Девушка была куда более сдержана в еде.
– Нет. Рабы крайне редко бегут с Колесницы. Только подлинные личности могут пересилить управляющий чип и сломать ошейник.
– Что? – едва слышно переспросил Корвин. Но потом решил не уточнять, как именно освободился из рабства он.
– Здесь на Островах живут колесничие, – продолжала Верджи. – Свободные. Но свою бывшую планету они ненавидят. Когда ты заговорил, этот человек принял тебя за туриста-колесничего. И полез в драку.
– Он полез за парализатором, – уточнил Марк. – Но разве обычных туристов с Колесницы здесь мало?
– Не слишком много. Хочешь заглянуть ко мне? – вдруг предложила девушка.
– Зачем?
“Дурацкий вопрос”, – напомнил о себе голос предков.
– Посмотреть, как я живу, – ответила она просто и почти без тени кокетства.
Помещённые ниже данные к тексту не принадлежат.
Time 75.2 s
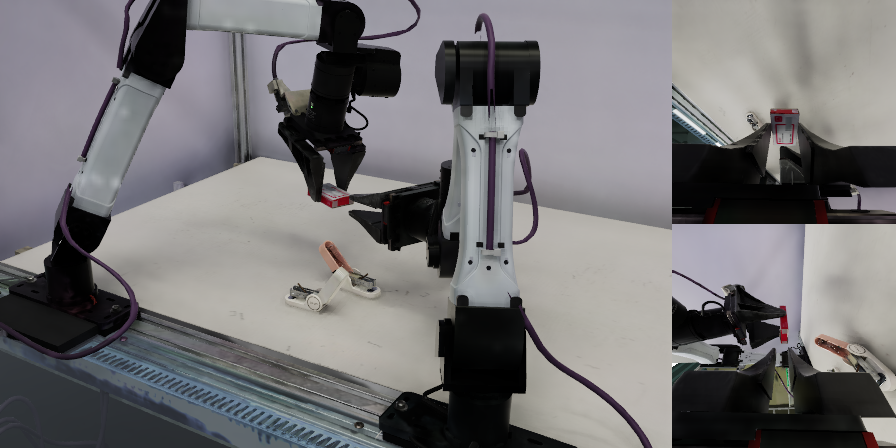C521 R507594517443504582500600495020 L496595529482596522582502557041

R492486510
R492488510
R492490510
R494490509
Верджи жила в довольно приличном квартале, где недорогие квартирки из двух или трех комнат обычно снимали люди немолодые, озабоченные карьерой и не любящие вечеринок. Здесь царила подчеркнуто деловая атмосфера и какая-то неестественная для города, почти библиотечная тишина. Даже разговаривали жильцы, понизив голос, хотя в квартирах была отличная звукоизоляция. Однако многие обитателя квартала в эти вечерние часы выходили отдохнуть на балкон или поднимались на крышу. Им не мешали. Все двигались на цыпочках.
“А если мне захочется похулиганить?” – подумал Корвин.
Неуместная мысль для префекта по особо важным делам, зато вполне естественная для раба, внезапно обретшего свободу. Заорать во весь голос там, где орать не принято.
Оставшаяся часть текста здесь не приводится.